Now, we would like to be able to use this new map method on array and list types. For this, we just have to reproduce the signature of the FINITECOLLECTION. The following does it.

module UsualArray  = struct
type 'a t = 'a array
include Array
end

module Array = Prokope(UsualArray)

module UsualList  = struct
type 'a t = 'a list
include List
end

module List = Prokope(UsualList)


Now this function can simply be invoked appending Prokope before

let dummy a =
ignore (Unix.select [] [] [] 0.1);
a

let double x = 2 * x

let id x = x

let () =
let sample = List.init 50 id in
assert(List.map double sample = Prokope.List.map double sample);
let _ = Prokope.List.map dummy sample in
()


And you would see:

[#######################################] 100.00% ending in : 0.00s
[##############-------------------------] 38.00% ending in : 3.21s


The implementation

A couple of tricks

A couple of things to know is that OCaml may not flush to the standard output as you may expect. But this can be forced by calling

flush stdout;


Now to write a line on the actual line of the terminal, the only thing to do is to call

print_string ("\r"^(progress_bar_string config percentage)^"ending in : "^remaining_time_str^"s");


You may find more informations on \n and \r on StackOverflow though.

The implementation

I decided to call this library Prokope. Maybe on opam someday ;)

Prokope utils

Let’s start with the helpers needed to display and configure a progress bar.

prokopeUtils.ml

(** Various helpers for Prokope *)

(** Graphical parameters for the progress bar *)
type progress_bar_config = {
width: int;
cell_filled: string;
cell_empty: string
}

(** The width of the terminal *)
let default_width =
match Terminal_size.get_columns () with
| Some(a) -> a
| None -> 80

(** A default progress bar *)
let default_progress_bar = {
width = default_width;
cell_filled = "#";
cell_empty = "-"
}

(** For a collection 'a t returns a collection of type (int, 'a) t *)
let add_indices_to_collection map collection =

let index = ref (-1) in

let add_index_to_element e =
index := !index + 1;
(!index, e)
in

map add_index_to_element collection

(** Repeats the string s n times *)
let repeat_string s n =
List.init n (fun _ -> ())
|> List.fold_left (fun e _ -> s^e) ""

(** Returns the string represented by the progress bar configuration and the percentage *)
let progress_bar_string config percentage =

let gauge_string n_steps inner_width =
let remaining_steps = inner_width - n_steps in
"["^
(repeat_string config.cell_filled n_steps)^
(repeat_string config.cell_empty remaining_steps)^
"]"
in

let inner_width = max (config.width - 40) 0 in

let n_steps = int_of_float (percentage *. (float_of_int inner_width)) in

let rounded_percentage_str = Printf.sprintf "%.2f" (100. *. percentage) in

(gauge_string n_steps inner_width)^" "^rounded_percentage_str^"% "

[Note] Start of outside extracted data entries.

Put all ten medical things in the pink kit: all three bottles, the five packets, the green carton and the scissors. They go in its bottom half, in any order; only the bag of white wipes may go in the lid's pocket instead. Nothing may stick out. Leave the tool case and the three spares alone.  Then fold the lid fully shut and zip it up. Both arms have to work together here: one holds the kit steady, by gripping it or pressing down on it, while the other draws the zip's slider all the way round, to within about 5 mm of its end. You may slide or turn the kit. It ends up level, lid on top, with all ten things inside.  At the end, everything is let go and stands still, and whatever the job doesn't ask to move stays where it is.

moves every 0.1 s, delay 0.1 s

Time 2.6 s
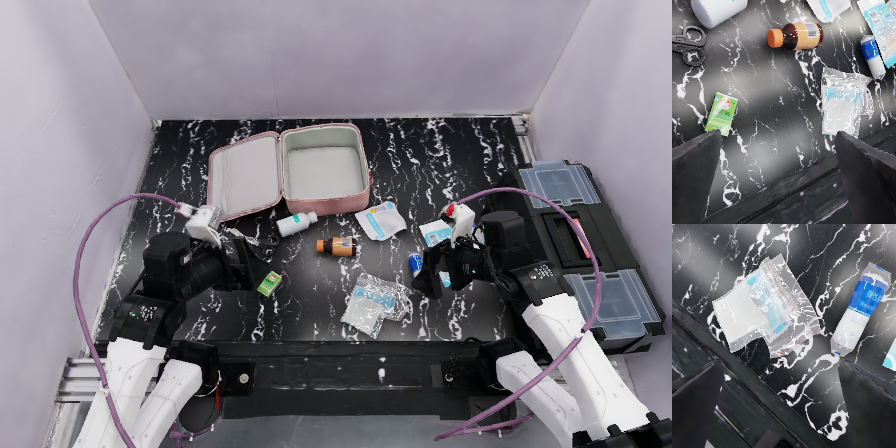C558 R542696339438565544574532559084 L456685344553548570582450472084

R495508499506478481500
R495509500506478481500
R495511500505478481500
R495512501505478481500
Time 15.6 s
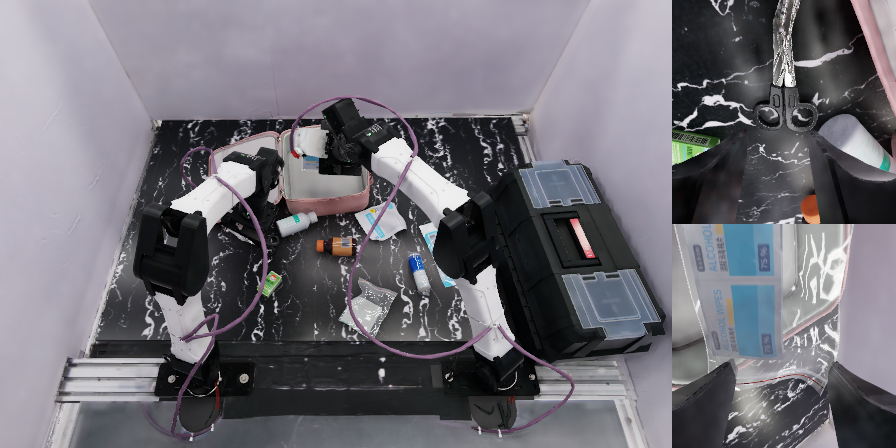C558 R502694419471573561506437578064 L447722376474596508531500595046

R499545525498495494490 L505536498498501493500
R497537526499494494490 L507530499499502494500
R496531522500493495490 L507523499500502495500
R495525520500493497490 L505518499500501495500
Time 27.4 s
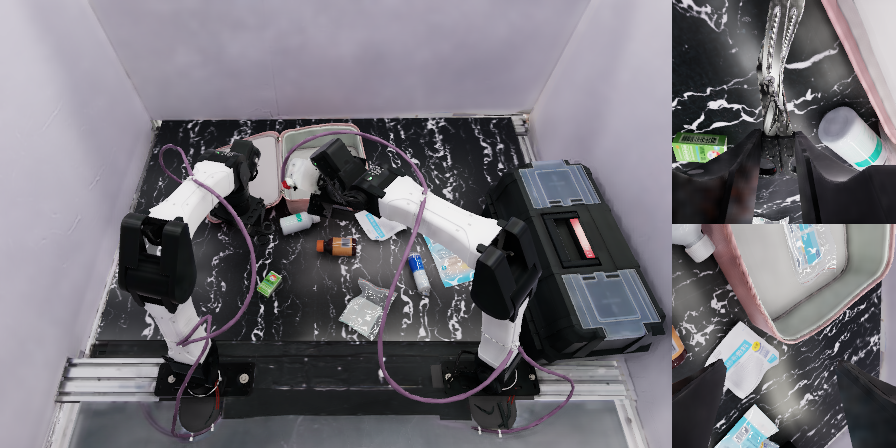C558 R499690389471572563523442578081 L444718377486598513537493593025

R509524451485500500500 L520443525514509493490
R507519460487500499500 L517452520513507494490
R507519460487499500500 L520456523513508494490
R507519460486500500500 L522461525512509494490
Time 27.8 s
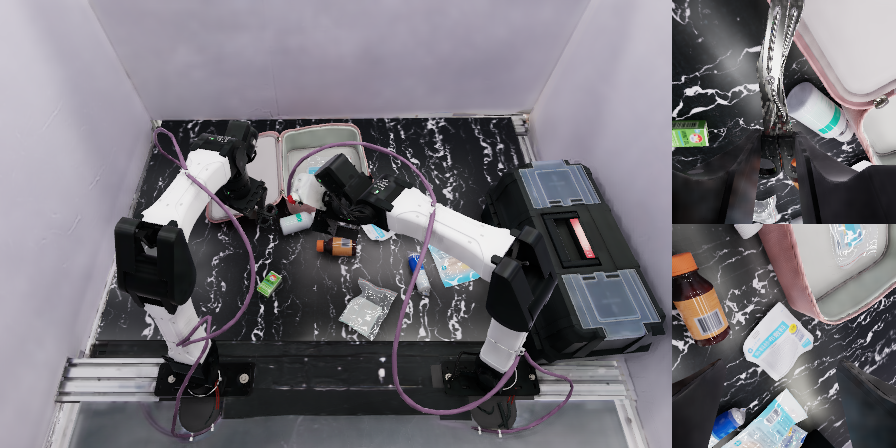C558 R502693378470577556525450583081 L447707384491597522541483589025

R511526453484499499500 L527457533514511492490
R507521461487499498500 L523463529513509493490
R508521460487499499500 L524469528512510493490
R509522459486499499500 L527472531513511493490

(** For a fonction ('a -> 'b) returns a function ( ('a, int) -> 'b )
* "aware" of its starting time and operations to perform *)
let progress_wrapper config list_length starting_time f a =

let i, x = a in

let percentage = (float_of_int i +. 1.) /. (float_of_int list_length) in

let time_taken = (Unix.gettimeofday() -. starting_time) in

let speed = (float_of_int i) /. time_taken in

let remaining_time_str = (float_of_int (list_length - i)) /. speed
|> Printf.sprintf "%.2f"
in

print_string ("\r"^(progress_bar_string config percentage)^"ending in : "^remaining_time_str^"s");

flush stdout;

f x



The functor

Why a functor ? To enable a user to generate a progress bar for every finite collection ! Imagine that your data is stored on a binary tree for some reason. Having a map and a length function over trees is trivial (and it may also belong to your tree module). Calling Prokope(MyTree) would therefore return a new module, for which map shows a progress bar.

prokope.ml

(** User intended functor *)

(** Any collection whose elements can be counted and mapped.
Note that length has to be implemented (this disqualifies
modules such as Seq). *)
module type FINITECOLLECTION = sig

type 'a t
val map : ('a -> 'b) -> 'a t -> 'b t
val length : 'a t -> int

end

(** Creates a new map function, reporting the progress in the terminal *)
module Prokope(Collection : FINITECOLLECTION) = struct

(** Applies f to a finite collection l, while reporting progress in the terminal *)
let map f l =

let open ProkopeUtils in

let starting_time = Unix.gettimeofday() in
let wrapped_f = progress_wrapper default_progress_bar (Collection.length l) starting_time f in

let res = add_indices_to_collection Collection.map l
|> Collection.map wrapped_f in

print_string "\n";
res

end

module UsualArray  = struct
type 'a t = 'a array
include Array
end

module Array = Prokope(UsualArray)

module UsualList  = struct
type 'a t = 'a list
include List
end

module List = Prokope(UsualList)


Testing and displaying

run.ml

let dummy a =
ignore (Unix.select [] [] [] 0.1);
a

let double x = 2 * x

let id x = x

let () =
let sample = List.init 50 id in
assert(List.map double sample = Prokope.List.map double sample);
let _ = Prokope.List.map dummy sample in
()


run.sh

ocamlfind opt -package unix,terminal_size -linkpkg -o run.byte prokopeUtils.ml prokope.ml run.ml

./run.byte


Hope you liked it! If you feel you may need it some day, or have improvements suggestions, please let me know, I would improve it and publish it!

The CEV Process

In mathematical finance, the CEV or constant elasticity of variance model is a stochastic volatility model which was developed by John Cox in 1975. It captures the fact that the log returns may not have a constant volatility, which the usual geometric brownian motion assumes.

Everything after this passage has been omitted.